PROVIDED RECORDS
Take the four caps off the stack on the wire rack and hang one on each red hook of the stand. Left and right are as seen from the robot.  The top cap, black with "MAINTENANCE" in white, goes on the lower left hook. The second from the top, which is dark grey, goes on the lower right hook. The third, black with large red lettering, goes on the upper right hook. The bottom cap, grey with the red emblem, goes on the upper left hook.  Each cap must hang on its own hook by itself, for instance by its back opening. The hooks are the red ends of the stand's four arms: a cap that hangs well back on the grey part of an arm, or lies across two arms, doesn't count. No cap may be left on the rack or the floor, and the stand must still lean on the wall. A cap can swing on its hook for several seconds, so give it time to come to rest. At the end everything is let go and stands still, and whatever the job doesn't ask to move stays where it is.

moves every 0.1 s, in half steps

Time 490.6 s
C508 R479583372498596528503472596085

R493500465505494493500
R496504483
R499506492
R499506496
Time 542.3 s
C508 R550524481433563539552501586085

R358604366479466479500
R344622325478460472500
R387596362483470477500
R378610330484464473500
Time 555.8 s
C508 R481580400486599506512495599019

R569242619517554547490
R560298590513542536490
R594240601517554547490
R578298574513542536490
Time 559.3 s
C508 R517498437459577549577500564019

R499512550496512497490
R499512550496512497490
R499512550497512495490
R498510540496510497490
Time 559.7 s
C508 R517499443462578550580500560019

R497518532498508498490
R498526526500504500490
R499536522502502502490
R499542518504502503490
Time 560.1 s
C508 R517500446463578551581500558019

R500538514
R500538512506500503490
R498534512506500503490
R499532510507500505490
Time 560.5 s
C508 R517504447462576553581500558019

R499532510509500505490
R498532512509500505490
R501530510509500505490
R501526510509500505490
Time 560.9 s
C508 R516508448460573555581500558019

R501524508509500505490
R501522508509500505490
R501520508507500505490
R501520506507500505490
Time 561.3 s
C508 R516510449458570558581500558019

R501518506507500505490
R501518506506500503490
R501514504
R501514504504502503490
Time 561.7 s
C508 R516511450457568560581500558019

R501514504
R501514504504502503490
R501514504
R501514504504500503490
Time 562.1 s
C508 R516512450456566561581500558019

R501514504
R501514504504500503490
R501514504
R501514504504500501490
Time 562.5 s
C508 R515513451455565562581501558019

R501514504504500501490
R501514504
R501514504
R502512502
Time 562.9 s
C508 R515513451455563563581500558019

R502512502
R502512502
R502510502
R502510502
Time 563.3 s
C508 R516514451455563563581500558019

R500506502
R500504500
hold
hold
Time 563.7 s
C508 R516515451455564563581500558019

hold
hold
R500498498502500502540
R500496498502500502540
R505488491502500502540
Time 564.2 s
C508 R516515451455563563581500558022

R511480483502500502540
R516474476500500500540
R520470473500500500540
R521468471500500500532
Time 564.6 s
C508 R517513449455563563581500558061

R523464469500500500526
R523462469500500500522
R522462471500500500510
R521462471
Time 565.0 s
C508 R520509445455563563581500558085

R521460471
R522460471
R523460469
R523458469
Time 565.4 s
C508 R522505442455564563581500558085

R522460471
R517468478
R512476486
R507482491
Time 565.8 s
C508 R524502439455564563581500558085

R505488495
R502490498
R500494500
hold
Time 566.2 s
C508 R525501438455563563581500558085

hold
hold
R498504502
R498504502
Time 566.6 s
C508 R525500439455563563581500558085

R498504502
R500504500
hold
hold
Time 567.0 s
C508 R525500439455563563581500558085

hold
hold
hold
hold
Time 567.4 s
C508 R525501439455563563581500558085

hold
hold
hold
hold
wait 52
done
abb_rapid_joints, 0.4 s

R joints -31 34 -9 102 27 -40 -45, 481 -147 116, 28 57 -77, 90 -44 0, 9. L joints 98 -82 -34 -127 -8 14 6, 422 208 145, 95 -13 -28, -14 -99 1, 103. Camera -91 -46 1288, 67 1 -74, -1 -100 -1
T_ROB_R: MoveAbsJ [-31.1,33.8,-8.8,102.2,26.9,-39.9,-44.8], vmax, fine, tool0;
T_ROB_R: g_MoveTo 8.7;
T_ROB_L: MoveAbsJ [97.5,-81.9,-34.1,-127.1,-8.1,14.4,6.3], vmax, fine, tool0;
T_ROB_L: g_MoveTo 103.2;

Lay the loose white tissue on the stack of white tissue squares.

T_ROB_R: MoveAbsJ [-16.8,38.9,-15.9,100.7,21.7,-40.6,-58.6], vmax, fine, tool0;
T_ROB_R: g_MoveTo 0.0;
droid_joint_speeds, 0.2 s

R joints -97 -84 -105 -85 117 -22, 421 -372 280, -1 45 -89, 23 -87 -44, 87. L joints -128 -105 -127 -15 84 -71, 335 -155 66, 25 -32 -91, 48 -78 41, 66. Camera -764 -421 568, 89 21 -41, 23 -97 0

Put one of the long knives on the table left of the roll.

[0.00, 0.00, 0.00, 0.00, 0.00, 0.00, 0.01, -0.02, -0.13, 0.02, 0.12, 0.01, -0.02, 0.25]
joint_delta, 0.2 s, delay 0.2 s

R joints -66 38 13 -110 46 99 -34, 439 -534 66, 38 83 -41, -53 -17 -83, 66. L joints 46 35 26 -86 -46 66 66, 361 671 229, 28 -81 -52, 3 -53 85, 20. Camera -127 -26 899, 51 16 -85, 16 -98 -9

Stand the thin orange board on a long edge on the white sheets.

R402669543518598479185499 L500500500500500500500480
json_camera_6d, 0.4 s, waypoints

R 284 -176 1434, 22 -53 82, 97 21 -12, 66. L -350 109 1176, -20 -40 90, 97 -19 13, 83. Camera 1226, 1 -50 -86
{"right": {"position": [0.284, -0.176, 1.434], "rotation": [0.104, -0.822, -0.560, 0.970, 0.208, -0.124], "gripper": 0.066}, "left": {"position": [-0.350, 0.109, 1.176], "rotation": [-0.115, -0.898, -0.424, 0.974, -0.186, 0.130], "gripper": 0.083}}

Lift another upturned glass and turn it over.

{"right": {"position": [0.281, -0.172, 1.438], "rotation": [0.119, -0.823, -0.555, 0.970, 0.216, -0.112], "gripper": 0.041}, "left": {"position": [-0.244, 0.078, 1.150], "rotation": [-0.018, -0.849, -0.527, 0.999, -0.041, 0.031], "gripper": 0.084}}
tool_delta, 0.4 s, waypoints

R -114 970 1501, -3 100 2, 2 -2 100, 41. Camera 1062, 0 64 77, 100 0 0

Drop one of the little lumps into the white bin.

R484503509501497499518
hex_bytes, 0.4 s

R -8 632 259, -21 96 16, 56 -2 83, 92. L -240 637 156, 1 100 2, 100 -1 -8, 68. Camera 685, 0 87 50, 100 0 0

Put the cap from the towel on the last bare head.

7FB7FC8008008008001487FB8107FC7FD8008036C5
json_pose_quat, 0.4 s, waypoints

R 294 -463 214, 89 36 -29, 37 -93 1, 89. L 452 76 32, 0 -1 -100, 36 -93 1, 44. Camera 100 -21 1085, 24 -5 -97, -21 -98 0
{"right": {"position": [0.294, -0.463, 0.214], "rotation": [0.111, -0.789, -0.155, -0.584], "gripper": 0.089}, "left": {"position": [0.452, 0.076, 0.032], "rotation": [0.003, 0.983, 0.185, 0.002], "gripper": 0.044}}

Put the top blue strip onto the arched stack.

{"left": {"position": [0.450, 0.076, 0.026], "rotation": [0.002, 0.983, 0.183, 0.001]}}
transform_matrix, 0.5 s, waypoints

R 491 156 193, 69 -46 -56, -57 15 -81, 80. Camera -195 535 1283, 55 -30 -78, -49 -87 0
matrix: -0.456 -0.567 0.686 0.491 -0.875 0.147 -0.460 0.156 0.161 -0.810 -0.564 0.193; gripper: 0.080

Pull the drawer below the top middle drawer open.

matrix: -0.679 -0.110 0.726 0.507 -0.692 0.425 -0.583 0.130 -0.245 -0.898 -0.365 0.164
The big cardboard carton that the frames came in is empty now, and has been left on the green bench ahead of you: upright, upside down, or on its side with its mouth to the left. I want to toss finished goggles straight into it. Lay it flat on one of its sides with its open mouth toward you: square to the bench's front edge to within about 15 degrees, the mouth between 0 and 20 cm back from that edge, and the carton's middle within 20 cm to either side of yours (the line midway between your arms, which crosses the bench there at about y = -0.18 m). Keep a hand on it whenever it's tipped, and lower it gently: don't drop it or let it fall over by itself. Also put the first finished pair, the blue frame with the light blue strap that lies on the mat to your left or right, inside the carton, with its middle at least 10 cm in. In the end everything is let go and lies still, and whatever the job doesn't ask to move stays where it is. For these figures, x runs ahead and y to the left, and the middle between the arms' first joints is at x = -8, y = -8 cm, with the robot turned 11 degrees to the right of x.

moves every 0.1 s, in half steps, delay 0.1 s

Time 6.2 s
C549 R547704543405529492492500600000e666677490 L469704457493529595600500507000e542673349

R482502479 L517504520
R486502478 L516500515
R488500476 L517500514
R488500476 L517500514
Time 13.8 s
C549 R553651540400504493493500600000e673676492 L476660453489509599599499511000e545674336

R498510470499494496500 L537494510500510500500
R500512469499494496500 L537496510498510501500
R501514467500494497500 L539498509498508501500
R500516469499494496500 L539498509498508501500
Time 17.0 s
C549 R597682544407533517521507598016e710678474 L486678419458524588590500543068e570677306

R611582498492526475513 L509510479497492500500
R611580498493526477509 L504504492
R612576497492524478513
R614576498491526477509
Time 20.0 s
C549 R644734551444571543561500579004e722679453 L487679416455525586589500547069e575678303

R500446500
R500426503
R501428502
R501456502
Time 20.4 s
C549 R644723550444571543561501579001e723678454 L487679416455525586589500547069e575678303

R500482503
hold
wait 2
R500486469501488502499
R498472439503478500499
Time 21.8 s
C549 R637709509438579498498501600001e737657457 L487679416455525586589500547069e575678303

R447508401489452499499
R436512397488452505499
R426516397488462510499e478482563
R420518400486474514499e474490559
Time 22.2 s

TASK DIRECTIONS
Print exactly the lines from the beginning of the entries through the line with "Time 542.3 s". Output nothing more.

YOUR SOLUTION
Take the four caps off the stack on the wire rack and hang one on each red hook of the stand. Left and right are as seen from the robot.  The top cap, black with "MAINTENANCE" in white, goes on the lower left hook. The second from the top, which is dark grey, goes on the lower right hook. The third, black with large red lettering, goes on the upper right hook. The bottom cap, grey with the red emblem, goes on the upper left hook.  Each cap must hang on its own hook by itself, for instance by its back opening. The hooks are the red ends of the stand's four arms: a cap that hangs well back on the grey part of an arm, or lies across two arms, doesn't count. No cap may be left on the rack or the floor, and the stand must still lean on the wall. A cap can swing on its hook for several seconds, so give it time to come to rest. At the end everything is let go and stands still, and whatever the job doesn't ask to move stays where it is.

moves every 0.1 s, in half steps

Time 490.6 s
C508 R479583372498596528503472596085

R493500465505494493500
R496504483
R499506492
R499506496
Time 542.3 s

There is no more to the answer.